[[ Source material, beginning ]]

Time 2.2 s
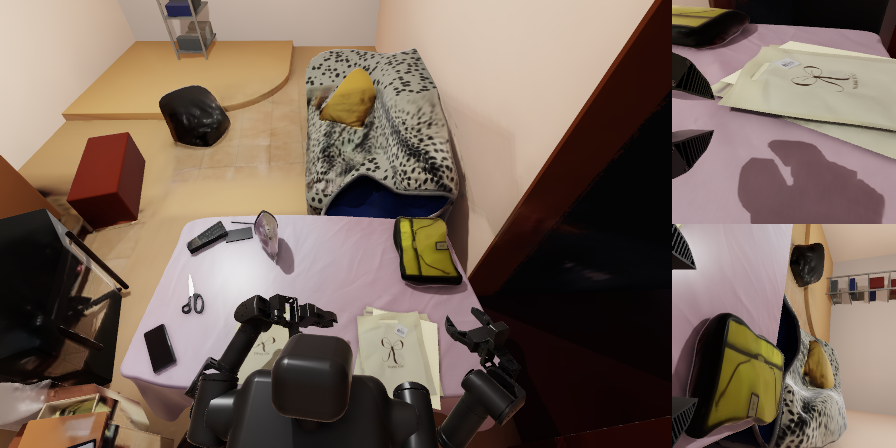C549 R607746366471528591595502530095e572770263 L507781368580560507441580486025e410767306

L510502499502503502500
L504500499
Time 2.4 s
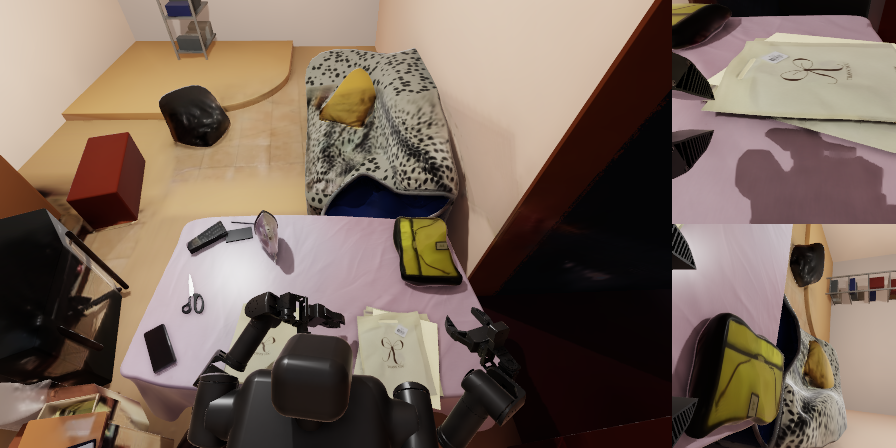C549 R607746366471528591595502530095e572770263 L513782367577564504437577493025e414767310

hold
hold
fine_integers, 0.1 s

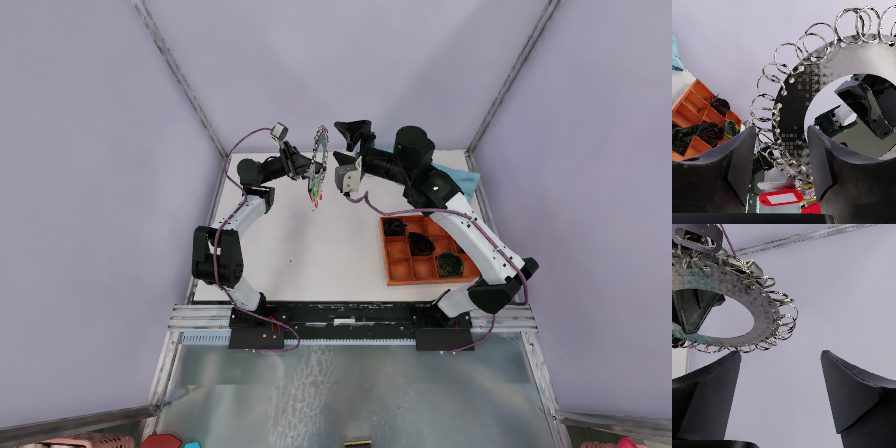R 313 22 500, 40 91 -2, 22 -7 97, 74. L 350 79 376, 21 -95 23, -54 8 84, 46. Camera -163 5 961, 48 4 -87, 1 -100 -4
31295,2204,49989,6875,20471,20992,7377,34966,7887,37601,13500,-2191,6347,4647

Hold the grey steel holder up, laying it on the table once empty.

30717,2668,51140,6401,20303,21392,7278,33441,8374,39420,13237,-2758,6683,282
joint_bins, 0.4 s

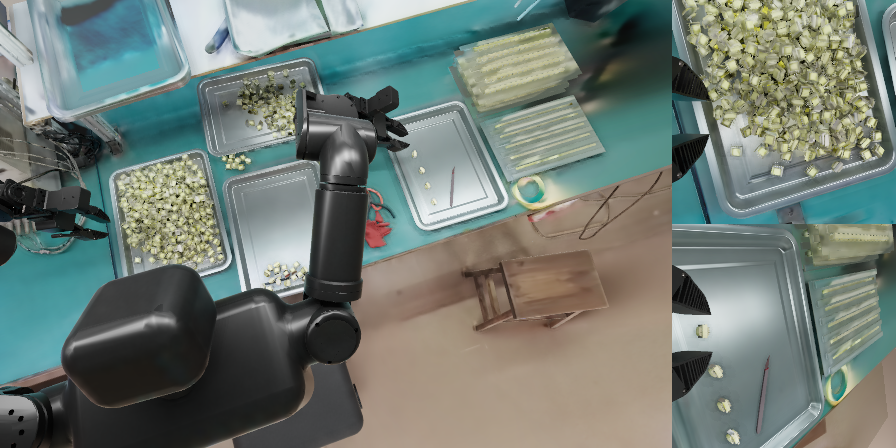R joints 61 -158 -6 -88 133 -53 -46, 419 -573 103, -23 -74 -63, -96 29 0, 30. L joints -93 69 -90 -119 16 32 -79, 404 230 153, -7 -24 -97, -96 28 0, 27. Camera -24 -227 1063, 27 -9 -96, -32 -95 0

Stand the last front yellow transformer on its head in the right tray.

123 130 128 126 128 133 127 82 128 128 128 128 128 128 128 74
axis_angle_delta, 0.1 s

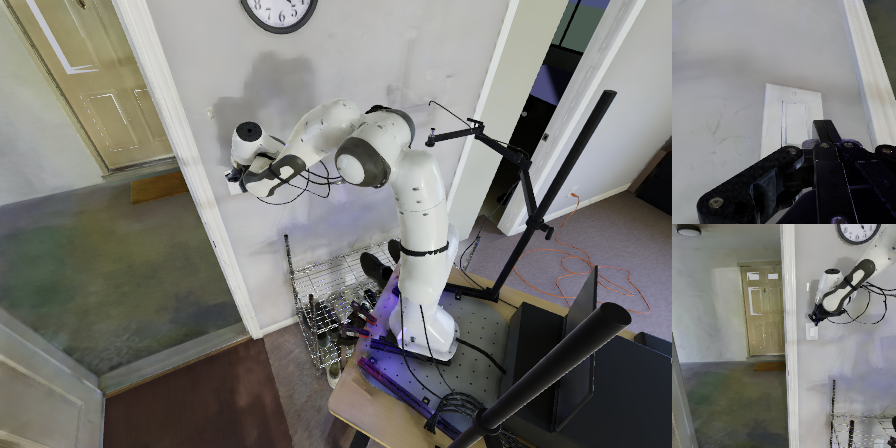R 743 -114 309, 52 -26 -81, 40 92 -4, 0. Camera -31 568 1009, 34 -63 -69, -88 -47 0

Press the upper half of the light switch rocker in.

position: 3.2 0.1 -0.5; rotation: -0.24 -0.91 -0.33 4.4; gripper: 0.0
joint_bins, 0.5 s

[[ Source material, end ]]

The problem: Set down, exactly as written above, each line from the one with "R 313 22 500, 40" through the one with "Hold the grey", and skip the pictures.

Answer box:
R 313 22 500, 40 91 -2, 22 -7 97, 74. L 350 79 376, 21 -95 23, -54 8 84, 46. Camera -163 5 961, 48 4 -87, 1 -100 -4
31295,2204,49989,6875,20471,20992,7377,34966,7887,37601,13500,-2191,6347,4647

Hold the grey steel holder up, laying it on the table once empty.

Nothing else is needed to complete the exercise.